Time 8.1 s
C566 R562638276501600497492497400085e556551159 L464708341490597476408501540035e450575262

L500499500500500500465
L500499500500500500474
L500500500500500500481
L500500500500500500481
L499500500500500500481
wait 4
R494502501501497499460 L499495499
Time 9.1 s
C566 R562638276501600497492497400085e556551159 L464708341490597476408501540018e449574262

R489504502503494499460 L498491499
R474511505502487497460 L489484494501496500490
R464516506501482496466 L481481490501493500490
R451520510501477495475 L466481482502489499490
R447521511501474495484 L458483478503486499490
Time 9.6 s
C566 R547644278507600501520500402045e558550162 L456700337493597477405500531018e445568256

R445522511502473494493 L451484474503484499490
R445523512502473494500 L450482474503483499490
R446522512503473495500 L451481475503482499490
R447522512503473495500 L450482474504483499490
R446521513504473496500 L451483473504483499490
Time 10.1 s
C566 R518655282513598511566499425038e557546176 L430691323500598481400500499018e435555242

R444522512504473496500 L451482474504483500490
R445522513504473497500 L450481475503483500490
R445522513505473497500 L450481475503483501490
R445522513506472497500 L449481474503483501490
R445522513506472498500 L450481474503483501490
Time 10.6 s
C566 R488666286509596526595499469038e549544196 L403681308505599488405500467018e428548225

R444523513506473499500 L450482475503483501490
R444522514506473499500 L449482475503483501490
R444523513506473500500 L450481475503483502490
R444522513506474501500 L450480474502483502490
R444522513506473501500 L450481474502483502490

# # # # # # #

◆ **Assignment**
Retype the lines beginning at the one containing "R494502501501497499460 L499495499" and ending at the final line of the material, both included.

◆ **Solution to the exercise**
R494502501501497499460 L499495499
Time 9.1 s
C566 R562638276501600497492497400085e556551159 L464708341490597476408501540018e449574262

R489504502503494499460 L498491499
R474511505502487497460 L489484494501496500490
R464516506501482496466 L481481490501493500490
R451520510501477495475 L466481482502489499490
R447521511501474495484 L458483478503486499490
Time 9.6 s
C566 R547644278507600501520500402045e558550162 L456700337493597477405500531018e445568256

R445522511502473494493 L451484474503484499490
R445523512502473494500 L450482474503483499490
R446522512503473495500 L451481475503482499490
R447522512503473495500 L450482474504483499490
R446521513504473496500 L451483473504483499490
Time 10.1 s
C566 R518655282513598511566499425038e557546176 L430691323500598481400500499018e435555242

R444522512504473496500 L451482474504483500490
R445522513504473497500 L450481475503483500490
R445522513505473497500 L450481475503483501490
R445522513506472497500 L449481474503483501490
R445522513506472498500 L450481474503483501490
Time 10.6 s
C566 R488666286509596526595499469038e549544196 L403681308505599488405500467018e428548225

R444523513506473499500 L450482475503483501490
R444522514506473499500 L449482475503483501490
R444523513506473500500 L450481475503483502490
R444522513506474501500 L450480474502483502490
R444522513506473501500 L450481474502483502490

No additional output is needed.